During his investigation of the problem, Stinner found that instead of the calculation, Python could simply use the NAN constant defined in <math.h>—as long as a C99 version of the header file was used. As part of the bug discussion, Petr Viktorin said that PEP 7 ("Style Guide for C Code") should be updated to reflect the need for the C99 header file. So Stinner duly created a pull request for a change to the PEP, but Guido van Rossum said that a change of that nature should be discussed on the python-dev mailing list.

That led Stinner to post a message to discuss the change on February 7. As it turns out, there are actually two bugs fixed by Stinner that require parts of the C99 math API; bug 45440 reported a problem with the CPython Py_IS_INFINITY() macro; the fix for that also involved using the C99 <math.h>. As Stinner noted, C99 is now 23 years old, and support for it in compilers is widespread; GCC, Clang, and Microsoft Visual C (MSVC) all support the needed features.

Floating point

Mark Dickinson pointed out that the existence of the NAN constant is not required by C99 directly; it is only present if IEEE 754 floating point is enabled as well. He thought that it made sense for CPython to require IEEE 754, but wondered whether Python, the language, should also require it. Stinner said that all modern computers support IEEE 754; even embedded devices without a floating-point unit (FPU) typically support it in software. "Nowadays, outside museums, it's hard to find computers which don't implement IEEE 754."

Stinner was in favor of requiring IEEE 754 for CPython; Gregory P. Smith agreed. Brett Cannon wondered if there was even any ability to test with systems that lacked the support:

Do we have a buildbot that has a CPU or OS that can't handle IEEE-754? What are the chances we will get one? If the answers are "none" and "slim", then it seems reasonable to require NaN and IEEE-754.

Stinner reported that all of the buildbot machines supported IEEE 754, so the path was clear to require it. In terms of the Python language, Christopher Barker said that IEEE 754 support should not be required for all implementations of Python, but that it should be recommended. Steve Dower agreed that leaving it up to Python implementations made sense: "Otherwise, we would prevent _by specification_ using Python as a scripting language for things where floats may not even be relevant." He said that making it a requirement would inhibit adoption: "The more 'it's-only-Python-if-it-has-X' restrictions we have, the less appealing we become."

Which C?

Switching to C99 makes sense if the compilers being used to build CPython support it, Cannon said. Viktorin asked about MSVC's support for all of C99; he did not find any documentation saying that it did, so it might be better to consider C11, which is supported. "Do we need to support a subset like 'C99 except the features that were removed in C11'?" Dower, who works on Python at Microsoft, said that he had not found an answer to the C99 question either:

All the C99 library is supposedly supported, but there are (big?) gaps in the compiler support. Possibly these are features that were removed in C11? I don't know what is on that list.
[...] Personally, I see no reason to "require" C99 as a whole. We have a style guide already, and can list the additional compiler features that we allow along with guidance on updating existing code and ensuring compatibility.
I don't see much risk requiring the C99 standard library, though. It's the compiler features that seem to have less coverage.
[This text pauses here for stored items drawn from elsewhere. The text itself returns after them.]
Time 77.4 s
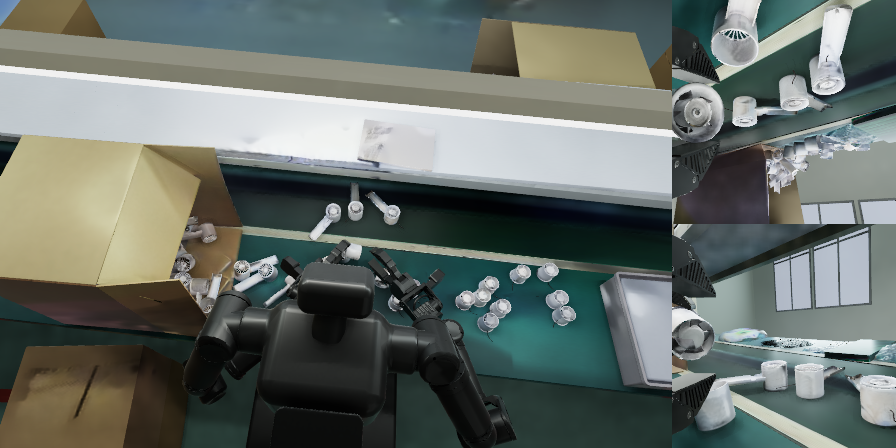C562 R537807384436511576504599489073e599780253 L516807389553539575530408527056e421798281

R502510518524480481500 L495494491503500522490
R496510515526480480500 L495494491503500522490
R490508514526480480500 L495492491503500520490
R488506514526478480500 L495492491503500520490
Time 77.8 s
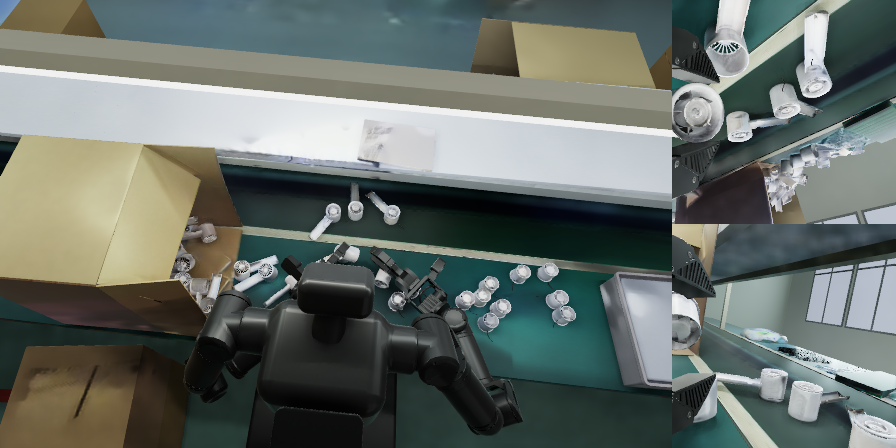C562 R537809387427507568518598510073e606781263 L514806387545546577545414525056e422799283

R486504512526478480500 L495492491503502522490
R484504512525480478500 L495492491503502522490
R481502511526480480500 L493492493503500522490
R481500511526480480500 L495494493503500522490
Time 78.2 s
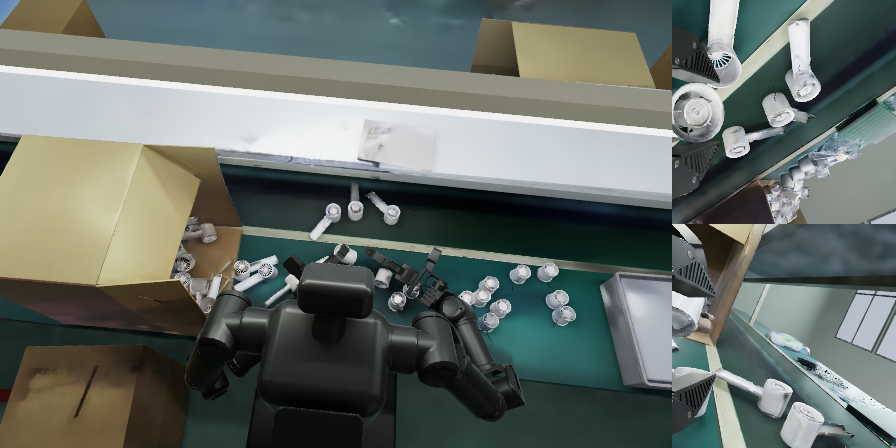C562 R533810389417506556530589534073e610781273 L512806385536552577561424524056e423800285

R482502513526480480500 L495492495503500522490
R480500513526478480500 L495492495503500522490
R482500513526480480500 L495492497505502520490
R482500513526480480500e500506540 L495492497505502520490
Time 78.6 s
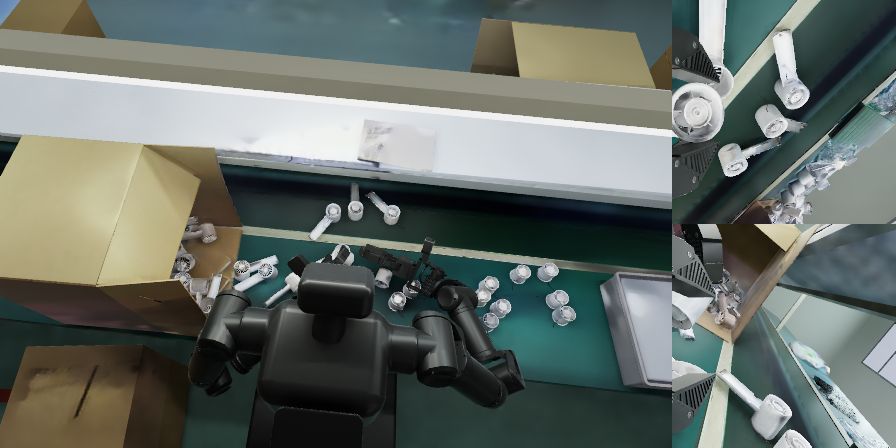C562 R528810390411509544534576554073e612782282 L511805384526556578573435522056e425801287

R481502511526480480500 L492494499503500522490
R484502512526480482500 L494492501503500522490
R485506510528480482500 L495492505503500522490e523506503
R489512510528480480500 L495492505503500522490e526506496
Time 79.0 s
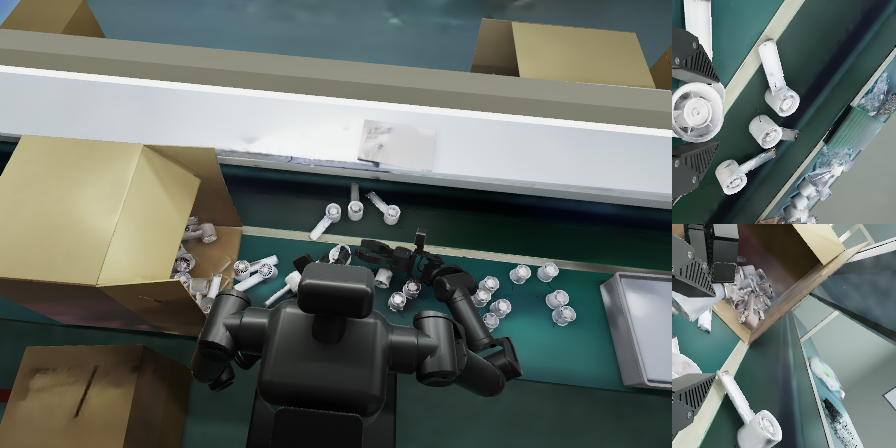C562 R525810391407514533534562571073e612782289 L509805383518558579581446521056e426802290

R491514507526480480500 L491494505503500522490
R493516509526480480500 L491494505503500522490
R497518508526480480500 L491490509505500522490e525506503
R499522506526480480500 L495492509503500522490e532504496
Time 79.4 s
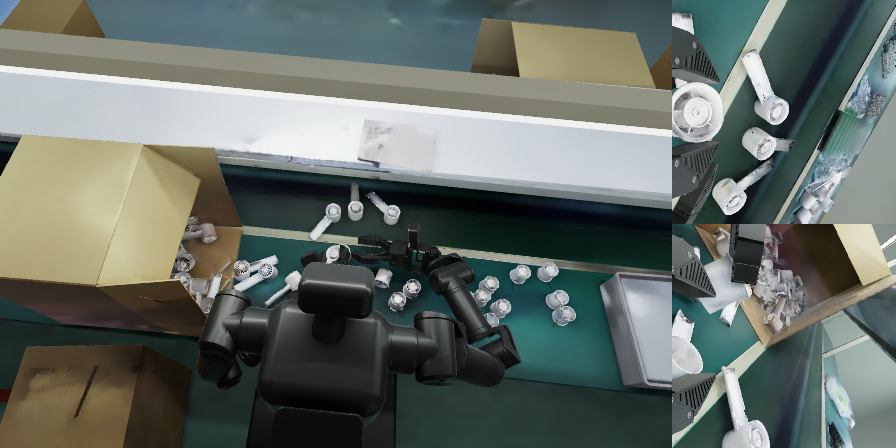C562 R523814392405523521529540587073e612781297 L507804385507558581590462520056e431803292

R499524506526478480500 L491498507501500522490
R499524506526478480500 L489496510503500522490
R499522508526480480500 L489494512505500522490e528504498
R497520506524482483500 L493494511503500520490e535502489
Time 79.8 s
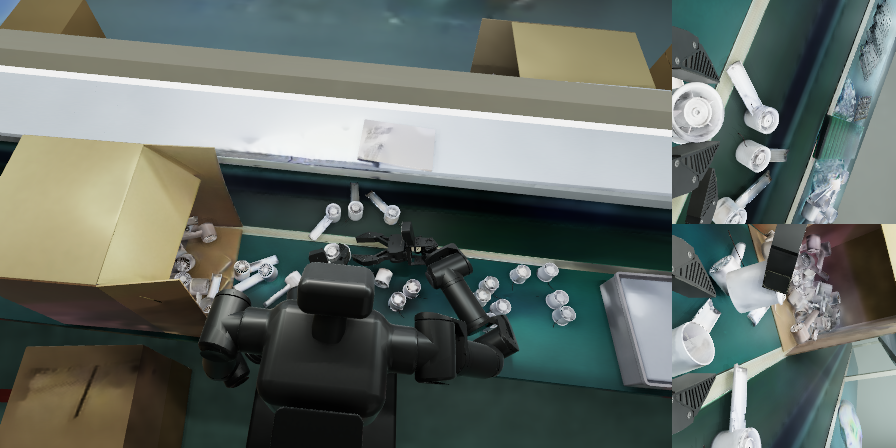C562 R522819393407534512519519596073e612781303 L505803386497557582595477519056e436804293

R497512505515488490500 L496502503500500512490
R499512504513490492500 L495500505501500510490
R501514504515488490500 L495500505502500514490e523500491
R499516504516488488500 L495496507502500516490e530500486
Stinner suggested tying the wording to what was supported in MSVC, but H. Vetinari thought a better formulation might be "'C99 without the things that became optional in C11', or perhaps 'C11 without optional features'". That led Viktorin to wonder why C11 would not make a better target: "[...] the main thing keeping us from C99 is MSVC support, and since that compiler apparently skipped C99, should we skip it as well?"

Cannon said that he found a list of optional C11 features, none of which were really needed; if the "C11 without optional features" flavor is widely supported, as it would seem that it is, "I think that's a fine target to have". Meanwhile, both Inada Naoki and Viktorin were excited about using C11's anonymous union feature in CPython.

Viktorin also said that in order to keep the CPython public header files compatible with C++, anonymous unions could not be used in them, though Inada said that C++ does support them, "with some reasonable limitations". While CPython aims to be compatible with C++ at the API level, it is hard to completely specify what that means—or even which version of the C standard is supported—as Smith pointed out:

We're likely overspecifying in any document we create about what we require because the only definition any of us are actually capable of making for what we require is "does it compile with this compiler on this platform? If yes, then we appear to support it. can we guarantee that? only with buildbots or other CI [continuous integration]" - We're generally not versed in specific language standards (aside from compiler folks, who is?), and compilers don't comply strictly with all the shapes of those anyways for either practical or hysterical reasons. So no matter what we claim to aspire to, reality is always murkier. A document about requirements is primarily useful to give guidance to what we expect to be aligned with and what is or isn't allowed to be used in new code. Our code itself always has the final say.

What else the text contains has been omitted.